Papa Purusha

Significa el desequilibrio de las energías dentro de nosotros mismos, también el dolor y el sufrimiento a causa de la identificación y el apego que genera el ego. La transformación de “Papa Purusha” debe de entenderse como la transformación interior del conflicto generado por la energía positiva y negativa y convertirla en una tercera fuerza mental.

La dualidad es la base de la filosofía tántrica y debemos entenderlo como un fenómeno necesario existente en el Universo. El tantra habla de la dualidad en todos los niveles de la creación y se da mucha importancia a la necesidad de experimentar estos conflictos como medio de armonizarlos.

El principio “ida/pingala” se basa en la misma teoría. Ida representa la luna, pingala el sol, ida es la energía mental pingala la vital, ida es fría, pingala caliente... Las 2 fuerzas están constantemente superponiéndose y cualquier desequilibrio de ellas afecta directamente a la psiquis y a la mente, por lo tanto a la transformación de Papa Purusha.

Debido a esta dualidad, se crean una serie de tensiones entre ambas lo cual es necesario para la evolución de la vida.
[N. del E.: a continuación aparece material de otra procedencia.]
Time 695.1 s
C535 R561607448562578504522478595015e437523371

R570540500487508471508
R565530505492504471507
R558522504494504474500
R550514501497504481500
Si no existiera esa tensión, no evolucionaríamos, permaneceríamos inactivos e inertes a nivel de Tamas (inercia), pero debido a ese conflicto, se crea un desajuste que debemos tratar de equilibrar, lo que nos lleva a una, cada vez mayor, evolución espiritual.

En el nivel más alto está Shiva y Sakti, son las dos caras de la misma moneda y este mismo aspecto se puede observar en toda la existencia: día y noche, sol y luna, calor y fría, amor y odio... Sin el día no conoceríamos la noche y sólo seremos capaces de conocer la noche debido a la experiencia del día que la precedió o que la siguió. Por lo tanto ese grotesco hombrecillo, es el símbolo de las energías desequilibradas en nuestro cuerpo y en nuestra mente y fuertemente arraigadas en lo más profundo de nuestra personalidad.

La imagen de Papa Purusha emerge hábilmente cuando aparece la conciencia testigo observándolo todo: pensamientos, actos, evaluándolo objetivamente y viviendo cada faceta de la personalidad, que el ego había ocultado y de las cuales más nos avergonzábamos.